Monday, January 11, 2010
The beginning of IRONMAN by Navy Captain John Collins and wife Judy.
During an awards banquet in 1977 for an around-the-island running competition, a lively debate broke out as to whether runners or swimmers were more fit. Collins added that he had just read in a magazine that Eddy Merckx, the champion cyclist, was the fittest athlete in the world.
As the good natured debate continued, Collins began playing with the idea of combining the three toughest endurance races on the island into one race. Deciding to seize the moment, he leapt onstage during a band break and half-jokingly made the challenge. He proposed tying the 2.4 mile Waikiki Roughwater Swim with 112 miles of the Around Oahu Bike Race (originally a two-day event and 114 miles), followed by a 26.2 mile run on the same course as the Honolulu Marathon.

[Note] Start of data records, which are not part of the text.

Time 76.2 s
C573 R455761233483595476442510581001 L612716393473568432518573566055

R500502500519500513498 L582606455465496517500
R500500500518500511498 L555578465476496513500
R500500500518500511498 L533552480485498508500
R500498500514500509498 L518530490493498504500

“The gun will go off about 7:00 a.m., the clock will keep running and whoever finishes first we’ll call the Ironman,” Collins recalls.
On February 18, 1978, 15 competitors, including Collins, came to the shores of Waikiki to take the Ironman challenge. Prior to racing, each received three sheets of paper listing a few rules and a course description. Handwritten on the last page was this exhortation: “Swim 2.4 miles! Bike 112 miles! Run 26.2 miles! Brag for the rest of your life!”
Collins and 11 others finished the entire course. Gordon Haller, a taxi cab driver and fitness enthusiast, crossed the finish line first in 11 hours, 46 minutes and 58 seconds to become the “original” Ironman. Collins finished the race in a little under 17 hours.
Having lost only $25 on that first race, Collins agreed to organize a second event in 1979. Unfortunately, bad weather postponed the race for a day, and more than half the race-field dropped out; this left only 15 to race for the second straight year. Among the remaining 15 athletes was Lyn Lemaire, a cyclist from Boston, Mass. The first female finisher maintained second place for much of the race before finishing fifth overall. The winning time of 11:15:46 posted by Californian Tom Warren, improved upon Haller’s first-year mark, and Warren became a minor celebrity when he and the race received exposure in Sports Illustrated.